Recommendations and resources
1) Don’t perform repair of minimally symptomatic or asymptomatic inguinal hernias without careful consideration, particularly in patients who have significant co-morbidities.
The proportion of patients presenting with inguinal hernias who are suffering significant co-morbidities is increasing. In these populations and in the presence of multiple of co-morbidities, the importance of carefully assessing the risks and benefits of surgical intervention is vital. Studies have shown that adoption of a watch and wait approach does not heighten the risk of the patient developing more severe symptoms. In cases of minimally symptomatic and asymptomatic inguinal hernias, the patient’s prognosis and long term health may be improved by non-surgical intervention. Ongoing surgical review is required to ensure that an individual’s condition is monitored and that a re-evaluation of their surgical need is made should their symptoms increase in severity.
2) Do not use ultrasound for the further investigation of clinically apparent groin hernias. Ultrasound should not be used as a justification for repair of hernias that are not clinically apparent.
The role of ultrasound in the diagnosis and treatment of groin hernias is limited. When the clinical diagnosis of a groin hernia is uncertain, any sonographic findings should be interpreted in conjunction with clinical judgment and treated conservatively. The diagnostic accuracy of ultrasound is reduced in the absence of any clinically palpable hernia.
3) Don’t transfuse more units of blood than absolutely necessary, noting that many hospitals have developed policies on indications for transfusion with a view to minimisation.
The limited blood resources available within the health system and the lack of evidence to support transfusing more blood than required necessitate the use of appropriate guidelines. Patients should be carefully evaluated (through use of applicable guidelines) when being assessed for blood transfusions and closely monitored.
4) Do not use endoscopy for investigation in gastric band patients with symptoms of reflux.
The treatment of reflux in gastric band patients should be carefully considered. Endoscopy should not be used without consideration of alternative strategies. Reflux in gastric band patients is often related to the device. It is best managed by removal of fluid, in consultation with a Bariatric Surgeon or other appropriately qualified person.
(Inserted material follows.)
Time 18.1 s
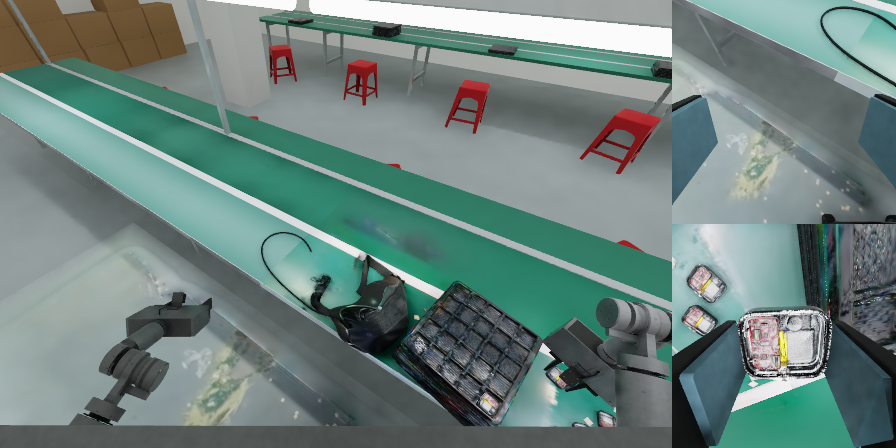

5) Don’t do computed tomography (CT) for the evaluation of suspected appendicitis in children and young adults until after ultrasound has been considered as an option.
Although computed tomography (CT) is accurate in the evaluation of suspected appendicitis in the pediatric population, ultrasound is a good diagnostic tool that will reduce radiation exposure. Ultrasound is the preferred initial consideration for imaging examination in children and young adults. If the results of the ultrasound exam are equivocal, it may be followed by CT.